Open Access will consist of a web-based interface, containing a database of gif images of the data, with a clickable access to the catalog information, and a simple search engine to the full photometric catalog. This will serve as a finding chart (hereafter: chart). At the same time we will also provide on-line ftp access to the Compact Photometric Catalog and Calibration information, and to Status Information via the SDSS web site. These services will be built in collaboration with Jim Gray (Microsoft), and the necessary hardware will be provided by a grant from Microsoft Research. The ftp site will also contain the corrected frames for all the internal files for the 5 square degree FLS area of the sky, with the documentation required to use the system.
Controlled Access will provide the same data products as will be found on the web-based interface. In addition, it will provide access to the high-performance search engine (SDSS Science Archive – SX) built for the survey. This will enable much larger and more sophisticated queries. We propose to create an atlas image server that will be accessible to the astronomy community. It will not only supply the individual atlas images, but it will be able to reconstruct a corrected frame in FITS format from the atlas images.
Each user will be requested to apply for an account to use the Fermilab Computing Resources, just as all members of the Collaboration have done. If we find that the resources are easily managed within the available personnel and funds, we will make SX accessible through our website. The funds to implement the SX and create the Atlas Image Server (not yet implemented) for the astronomy community were requested in the August 2000 proposal to the NSF.

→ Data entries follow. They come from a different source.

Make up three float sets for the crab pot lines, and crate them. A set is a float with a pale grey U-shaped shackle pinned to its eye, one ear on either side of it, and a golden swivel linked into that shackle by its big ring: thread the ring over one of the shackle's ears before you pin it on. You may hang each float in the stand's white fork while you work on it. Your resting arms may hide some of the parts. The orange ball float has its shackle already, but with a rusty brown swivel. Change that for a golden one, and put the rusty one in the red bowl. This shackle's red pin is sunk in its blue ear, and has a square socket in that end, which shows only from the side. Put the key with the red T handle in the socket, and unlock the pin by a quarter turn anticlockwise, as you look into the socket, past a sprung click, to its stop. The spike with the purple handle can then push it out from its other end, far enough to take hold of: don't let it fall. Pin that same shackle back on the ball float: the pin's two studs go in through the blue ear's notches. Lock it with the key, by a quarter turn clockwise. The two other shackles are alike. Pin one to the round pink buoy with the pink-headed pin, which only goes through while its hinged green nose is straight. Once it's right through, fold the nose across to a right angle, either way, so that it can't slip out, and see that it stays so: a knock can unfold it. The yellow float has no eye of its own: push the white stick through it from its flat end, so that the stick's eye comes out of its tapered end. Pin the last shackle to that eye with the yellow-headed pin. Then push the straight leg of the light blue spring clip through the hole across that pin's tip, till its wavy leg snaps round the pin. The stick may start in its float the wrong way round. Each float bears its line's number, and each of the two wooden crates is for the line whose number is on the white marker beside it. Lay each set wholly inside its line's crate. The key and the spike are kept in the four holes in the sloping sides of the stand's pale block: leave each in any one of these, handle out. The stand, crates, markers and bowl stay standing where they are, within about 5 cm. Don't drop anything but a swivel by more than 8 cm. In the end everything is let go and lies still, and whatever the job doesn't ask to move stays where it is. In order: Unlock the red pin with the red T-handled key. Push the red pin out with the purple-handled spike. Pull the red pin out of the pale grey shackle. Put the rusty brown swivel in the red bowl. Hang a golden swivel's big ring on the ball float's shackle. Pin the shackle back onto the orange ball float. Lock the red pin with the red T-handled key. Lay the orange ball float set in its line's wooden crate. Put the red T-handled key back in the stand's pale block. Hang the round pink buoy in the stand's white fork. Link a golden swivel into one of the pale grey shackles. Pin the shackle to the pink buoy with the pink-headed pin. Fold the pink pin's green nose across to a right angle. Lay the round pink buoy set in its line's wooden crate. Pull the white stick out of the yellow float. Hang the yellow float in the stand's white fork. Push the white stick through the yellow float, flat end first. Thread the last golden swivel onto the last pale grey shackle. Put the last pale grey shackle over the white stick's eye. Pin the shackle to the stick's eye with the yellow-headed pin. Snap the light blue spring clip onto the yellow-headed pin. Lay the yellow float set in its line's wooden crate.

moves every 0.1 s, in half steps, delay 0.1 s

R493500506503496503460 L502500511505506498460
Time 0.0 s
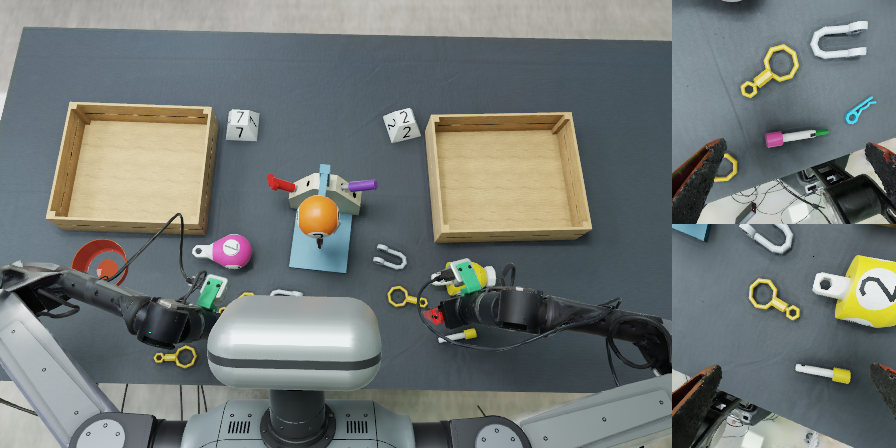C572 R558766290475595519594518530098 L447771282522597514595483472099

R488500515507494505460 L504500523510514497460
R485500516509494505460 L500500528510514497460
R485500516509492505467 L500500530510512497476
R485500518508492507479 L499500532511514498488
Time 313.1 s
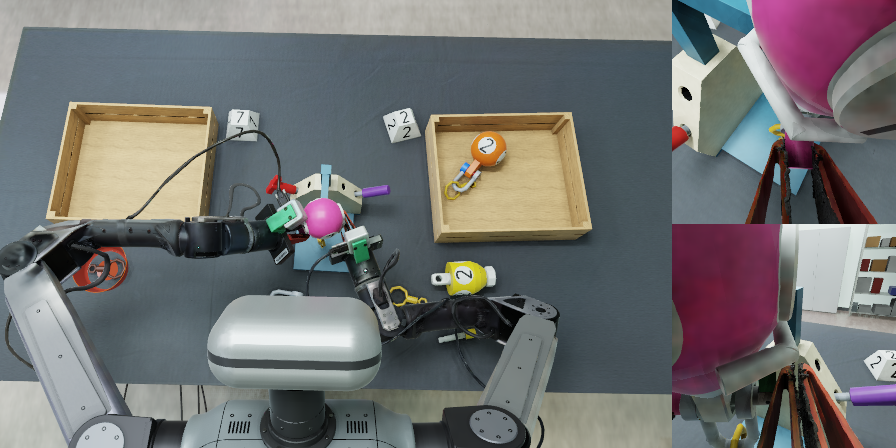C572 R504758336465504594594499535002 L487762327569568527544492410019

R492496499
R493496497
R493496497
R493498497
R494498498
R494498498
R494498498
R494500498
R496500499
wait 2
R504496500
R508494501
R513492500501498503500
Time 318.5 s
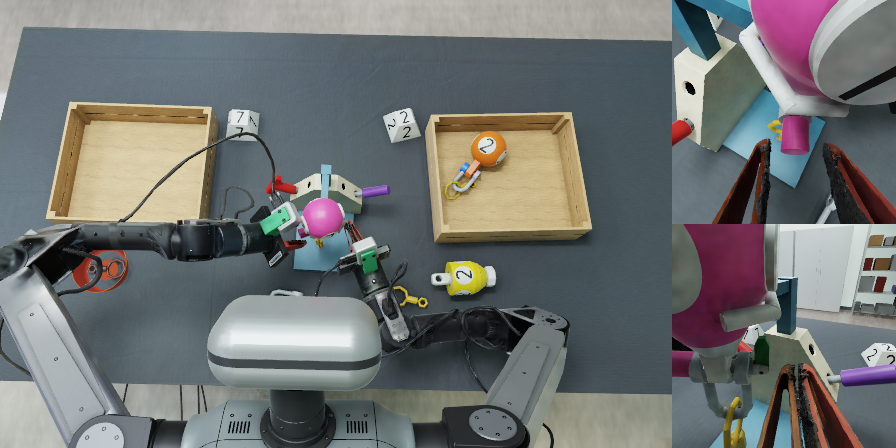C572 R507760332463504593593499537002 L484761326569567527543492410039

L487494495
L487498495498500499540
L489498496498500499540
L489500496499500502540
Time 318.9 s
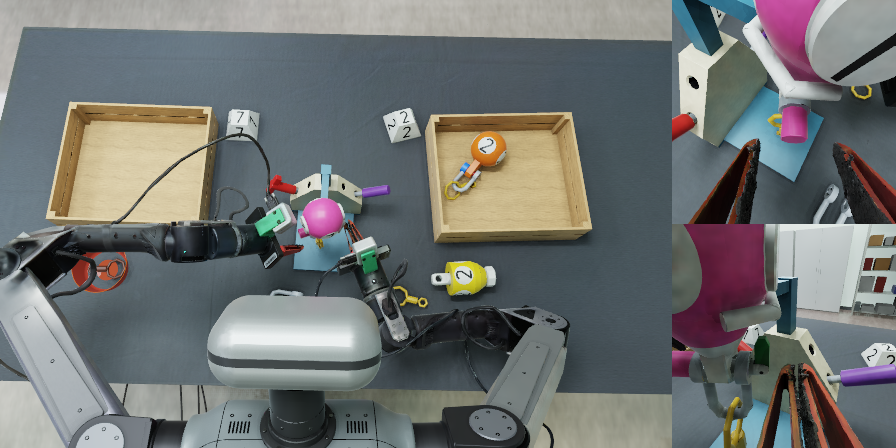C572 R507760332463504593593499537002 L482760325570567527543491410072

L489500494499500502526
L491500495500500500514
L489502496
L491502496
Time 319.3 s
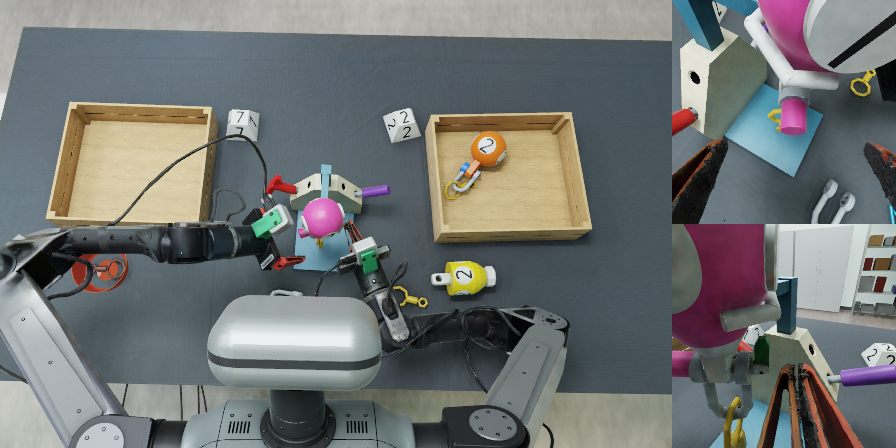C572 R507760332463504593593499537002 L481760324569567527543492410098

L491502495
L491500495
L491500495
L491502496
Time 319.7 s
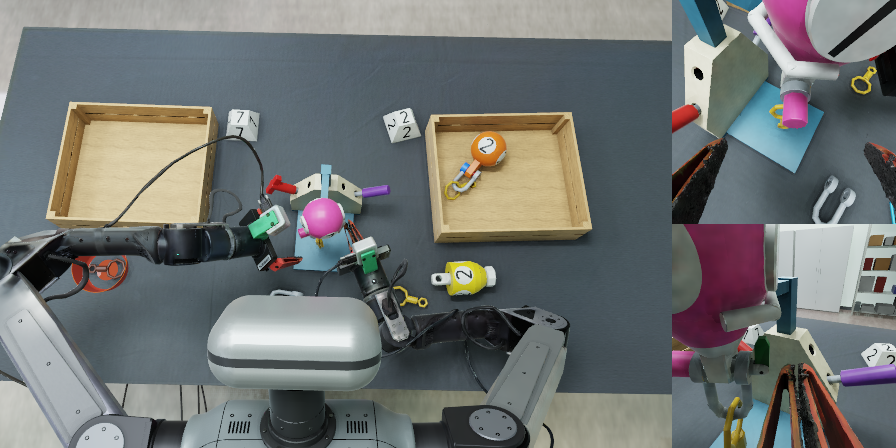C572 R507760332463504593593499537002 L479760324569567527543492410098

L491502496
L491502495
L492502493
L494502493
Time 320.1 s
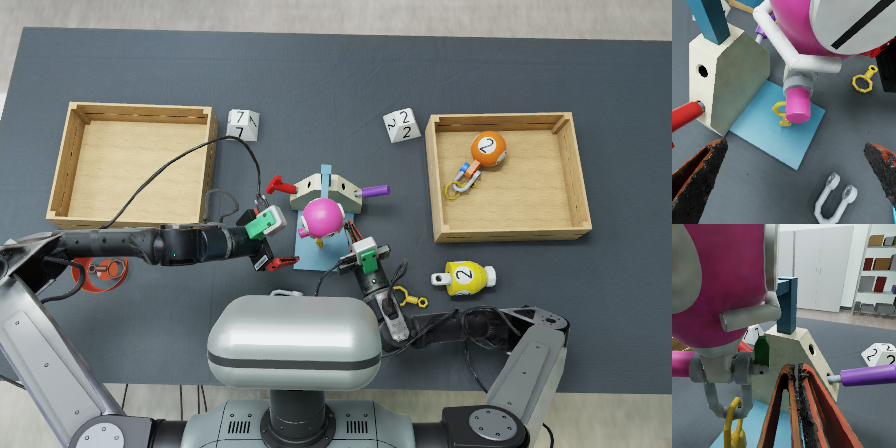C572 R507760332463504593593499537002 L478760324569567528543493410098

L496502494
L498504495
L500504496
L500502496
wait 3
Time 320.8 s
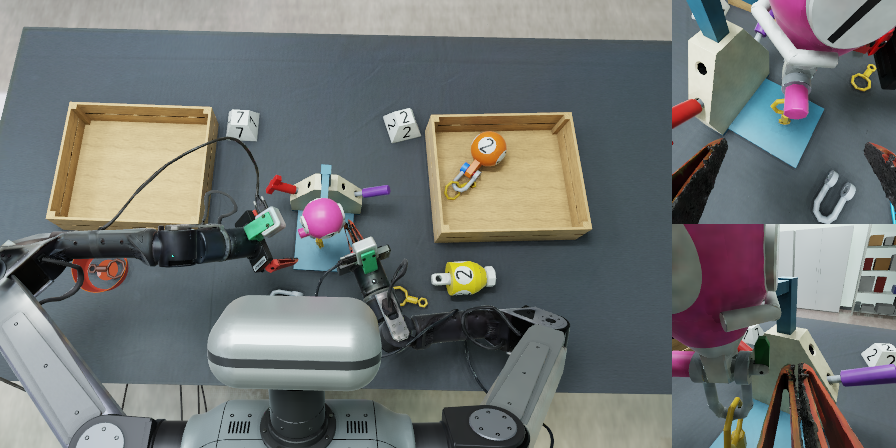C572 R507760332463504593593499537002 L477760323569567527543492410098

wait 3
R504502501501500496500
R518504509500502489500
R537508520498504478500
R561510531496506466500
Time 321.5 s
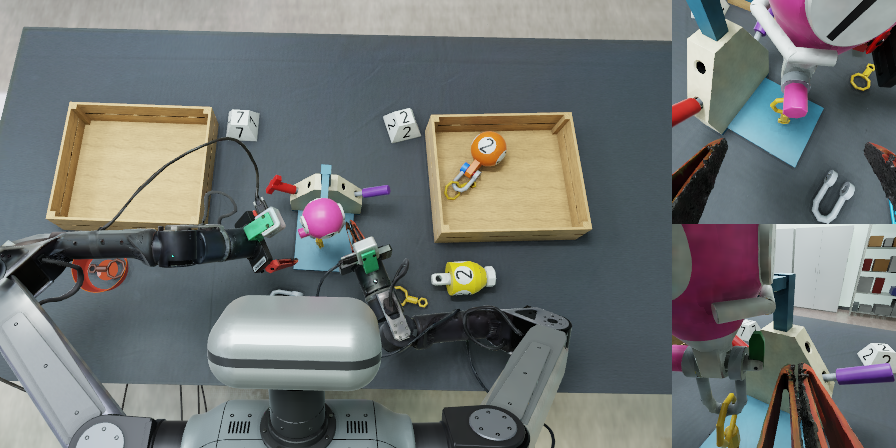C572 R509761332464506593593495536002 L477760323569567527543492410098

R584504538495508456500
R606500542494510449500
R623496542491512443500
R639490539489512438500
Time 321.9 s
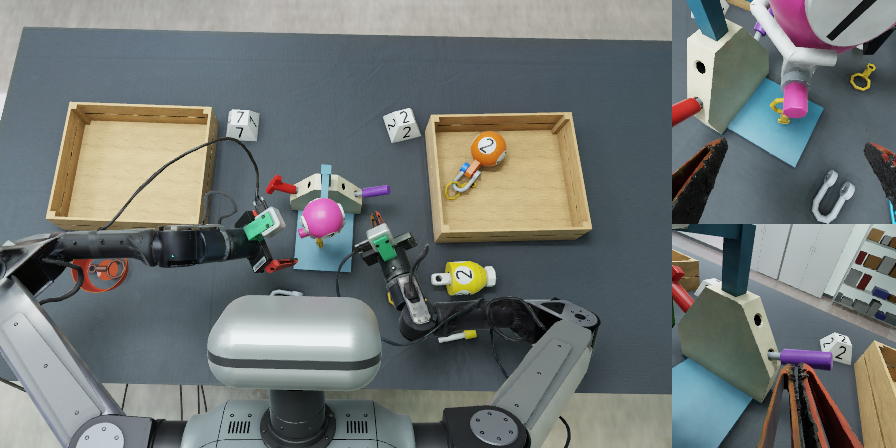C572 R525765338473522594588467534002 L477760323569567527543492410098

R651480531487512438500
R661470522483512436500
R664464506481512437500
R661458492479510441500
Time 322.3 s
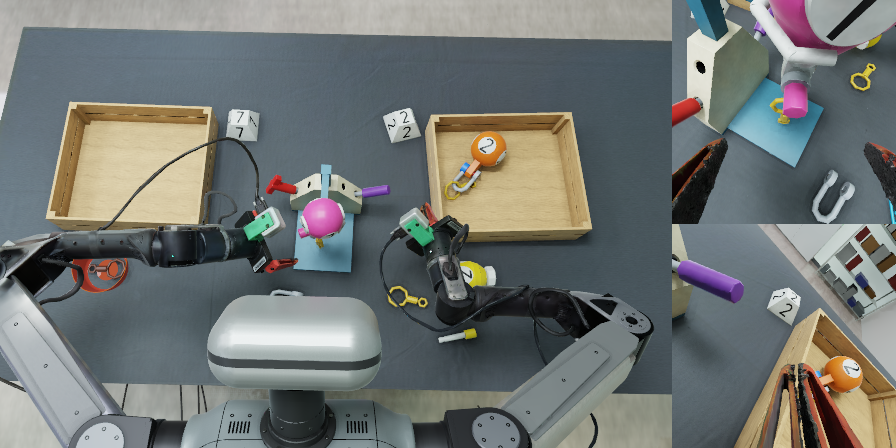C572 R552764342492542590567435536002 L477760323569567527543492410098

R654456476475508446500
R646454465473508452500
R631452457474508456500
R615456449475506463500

Figure 3 shows the services the SDSS public data distribution system will provide. The Open Access components are the Finding Chart, the FTP Server and the WWW server. The Controlled Access side will provide access to the Science Archive (SX) and later to the Atlas Image Server. As we understand the usage patterns better, we may consider moving the Atlas Image service to the Open Access side. The facilities for these early services should be considered as a beta test of our ultimate Data Distribution System. These will be continued until the final Data Distribution System is in place.